Resale price maintenance (RPM) exists when a manufacturer agrees with its distributor(s)
to set the minimum price that the distributor(s) can charge for the manufacturer's goods. In
this case, Tempur-Pedic makes foam mattresses, which it sells through distributors, and its
own web site. It sets minimum retail prices that the distributors can charge for its mattresses,
and charges these prices in its own web site sales.
RPM is also employed in the tech sector for consumer electronics and other products.
Prior to 2007, RPM was subject to the antitrust per se rule, rather than the
lighter rule of reason standard.
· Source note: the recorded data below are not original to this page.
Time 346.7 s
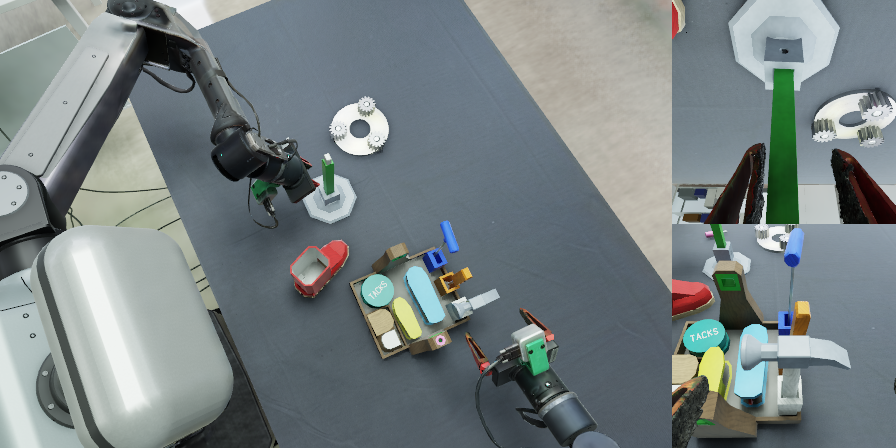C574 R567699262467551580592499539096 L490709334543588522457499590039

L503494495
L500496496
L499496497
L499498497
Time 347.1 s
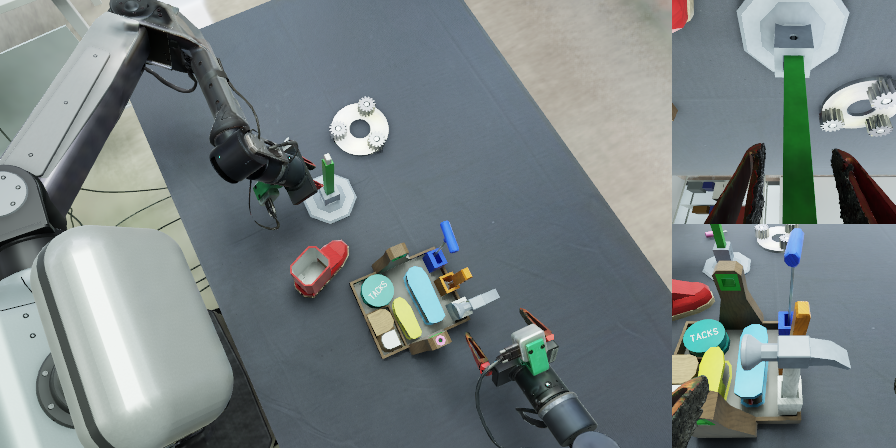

Then the
Supreme Court of the U.S. (SCUS)
issued its
opinion [55 pages in PDF] in Leegin Creative Leather Products v. PSKS.
The SCUS held that all vertical price restrains are to be judged by the rule of
reason, and that the SCUS's 1911
opinion in Dr. Miles Medical Co. v. John D. Park & Sons Co., which is
reported at 220 U.S. 373, is overturned.
See,
story titled "SCUS Holds That All Vertical Price Restraints Are Subject to
Rule of Reason" in
TLJ Daily E-Mail Alert No. 1,603, June 28, 2007.
The Leegin opinion changed the law for vertical RPM. Under the lighter
rule of reason standard, plaintiffs must show actual or potential harm to competition.
After Leegin, horizontal agreements among competitors to fix prices
remain per se violations of the Sherman Act. Group boycotts, and horizontal
market division are other examples of per se violations.
In the just released 11th Circuit opinion, the Court of Appeals applied
Leegin and the rule of reason standard, and concluded the complaint failed to plead a
relevant market, and failed to adequately allege actual or potential harm to
competition, and thereby failed to satisfy the rule of reason standard.
Judge Kenneth Ryskamp dissented. He argued that the opinion of the Court
"essentially requires Jacobs to prove his case in his complaint".
This case is Benny Jacobs, et al. v. Tempur-Pedic International, Inc., et al.,
U.S. Court of Appeals for the 11th Circuit, App. Ct. No. 08-12720 , an appeal from the U.S.
District Court for the Northern District of Georgia, D.C. No. 07-00002-CV-RLV-4. Judge
Tjoflat wrote the opinion of the Court of Appeals, in which Judges Edmondson and Ryskamp
(USDC/SDFl) joined.
Leegin was a 5-4 opinion. It remains unpopular with many antitrust lawyers.
For example, the Assistant Attorney General in charge of the Antitrust Division,
Christine Varney, has expressed her criticism. See, Varney's October 7, 2009,
speech titled
"Antitrust Federalism: Enhancing the Federal/State Relationship". See also,
story titled "Varney Discusses Antitrust, States AGs, RPM and the Rule of
Reason" in TLJ
Daily E-Mail Alert No. 1,999, October 8, 2009.
There are also bills pending in the House and Senate that would undo the
Leegin opinion.
See, HR 3190 [LOC
| WW],
the "Discount Pricing Consumer Protection Act". It has been approved by the
House Judiciary Committee (HJC), but not by the full House. See also, story
titled "House Judiciary Committee to Mark Up Bill to Undo Leegin" in
TLJ Daily E-Mail
Alert No. 2,020, December 3, 2009.
See also, S 148 [LOC
| WW],
also titled the "Discount Pricing Consumer Protection Act". It has been approved
by the Senate Judiciary Committee (SJC),
but not by the full Senate. See, story titled "Senate Judiciary Committee
Approves Antitrust Bill to Undo Leegin" in
TLJ Daily E-Mail
Alert No. 2,060, March 20, 2010.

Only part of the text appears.